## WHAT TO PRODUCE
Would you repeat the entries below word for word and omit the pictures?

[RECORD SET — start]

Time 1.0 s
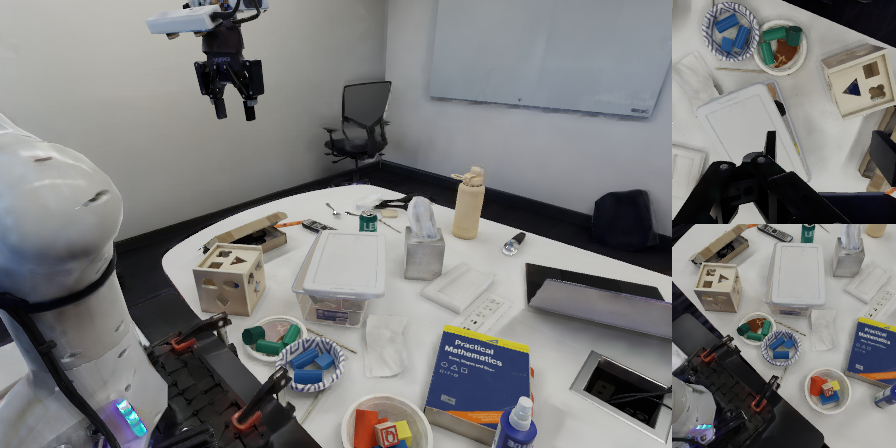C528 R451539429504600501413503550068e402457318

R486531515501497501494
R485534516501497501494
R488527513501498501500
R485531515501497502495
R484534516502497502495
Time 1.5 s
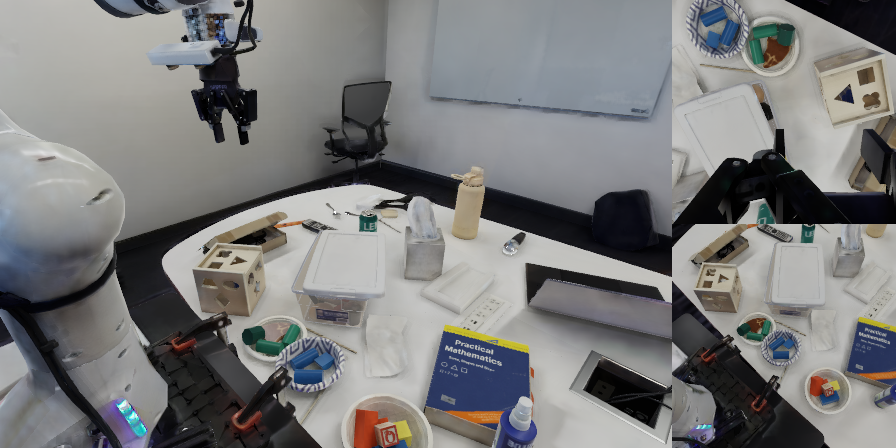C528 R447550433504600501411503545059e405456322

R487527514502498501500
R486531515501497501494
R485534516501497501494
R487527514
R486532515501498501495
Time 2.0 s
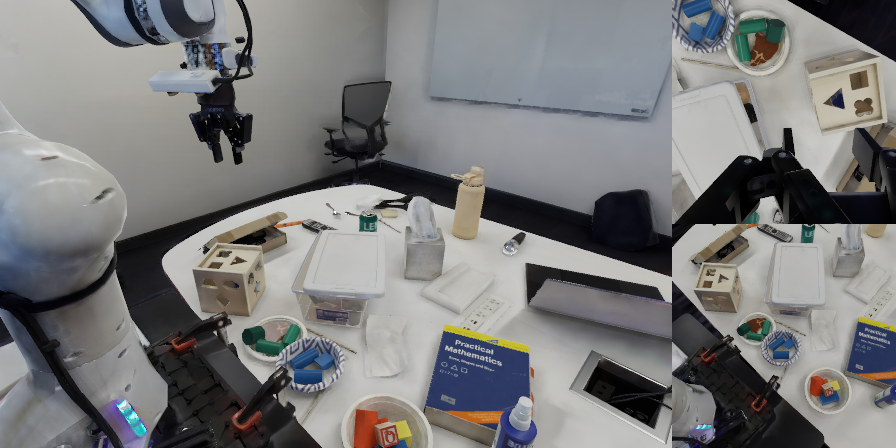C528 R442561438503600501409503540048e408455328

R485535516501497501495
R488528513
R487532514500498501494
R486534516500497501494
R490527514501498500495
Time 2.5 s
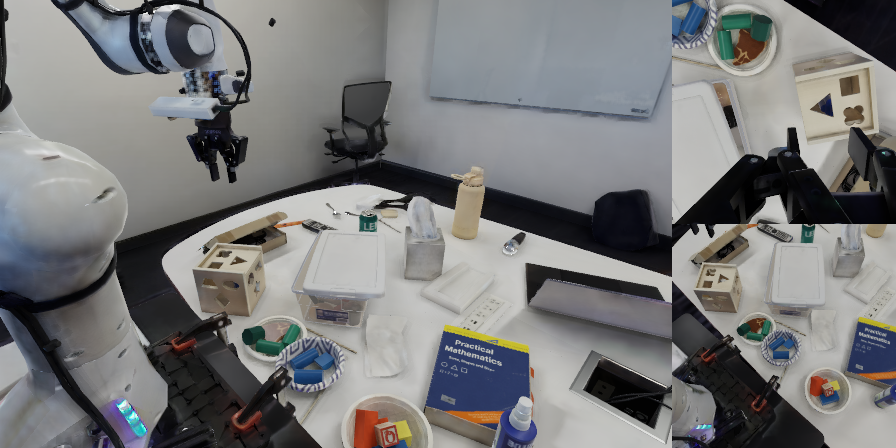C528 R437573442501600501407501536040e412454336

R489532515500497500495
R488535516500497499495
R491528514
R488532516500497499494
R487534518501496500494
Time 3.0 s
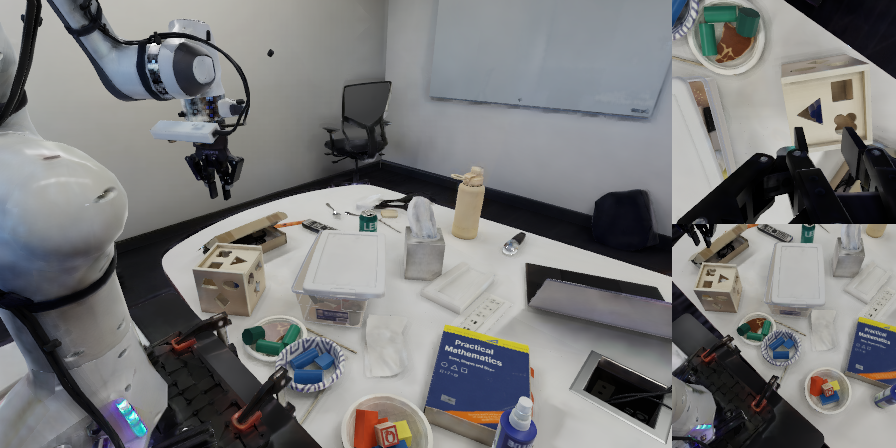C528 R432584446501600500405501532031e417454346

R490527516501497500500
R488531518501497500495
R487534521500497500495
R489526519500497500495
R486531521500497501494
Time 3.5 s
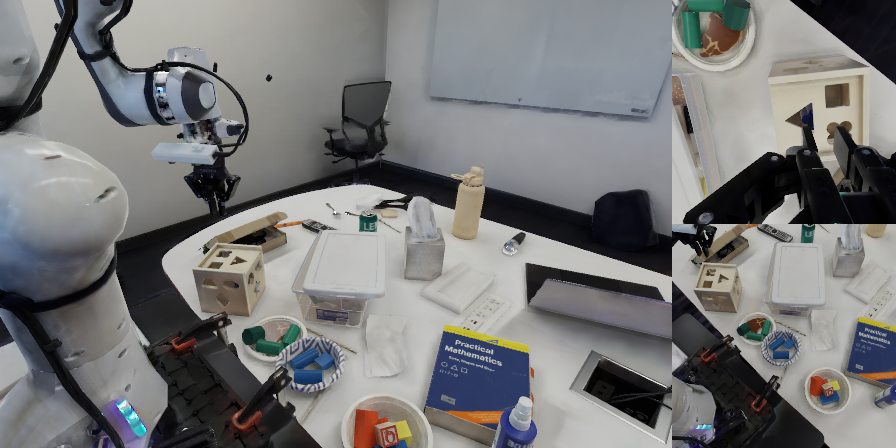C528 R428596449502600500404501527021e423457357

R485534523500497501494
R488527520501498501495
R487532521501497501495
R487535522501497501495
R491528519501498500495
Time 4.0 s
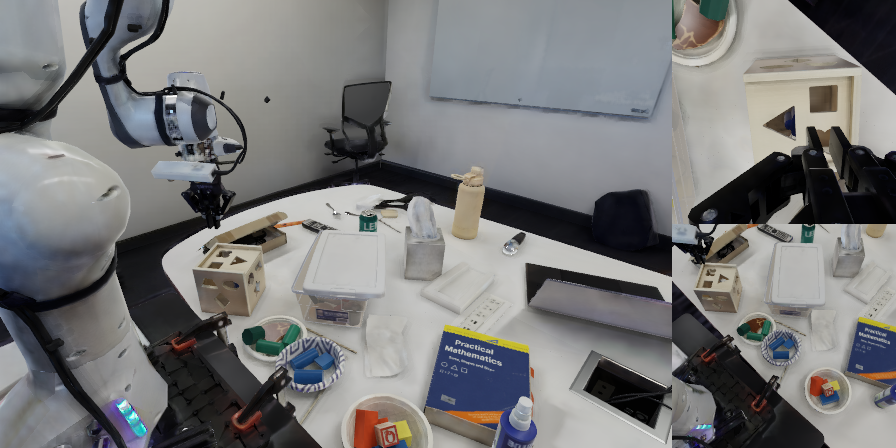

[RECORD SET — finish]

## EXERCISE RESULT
Time 1.0 s
C528 R451539429504600501413503550068e402457318

R486531515501497501494
R485534516501497501494
R488527513501498501500
R485531515501497502495
R484534516502497502495
Time 1.5 s
C528 R447550433504600501411503545059e405456322

R487527514502498501500
R486531515501497501494
R485534516501497501494
R487527514
R486532515501498501495
Time 2.0 s
C528 R442561438503600501409503540048e408455328

R485535516501497501495
R488528513
R487532514500498501494
R486534516500497501494
R490527514501498500495
Time 2.5 s
C528 R437573442501600501407501536040e412454336

R489532515500497500495
R488535516500497499495
R491528514
R488532516500497499494
R487534518501496500494
Time 3.0 s
C528 R432584446501600500405501532031e417454346

R490527516501497500500
R488531518501497500495
R487534521500497500495
R489526519500497500495
R486531521500497501494
Time 3.5 s
C528 R428596449502600500404501527021e423457357

R485534523500497501494
R488527520501498501495
R487532521501497501495
R487535522501497501495
R491528519501498500495
Time 4.0 s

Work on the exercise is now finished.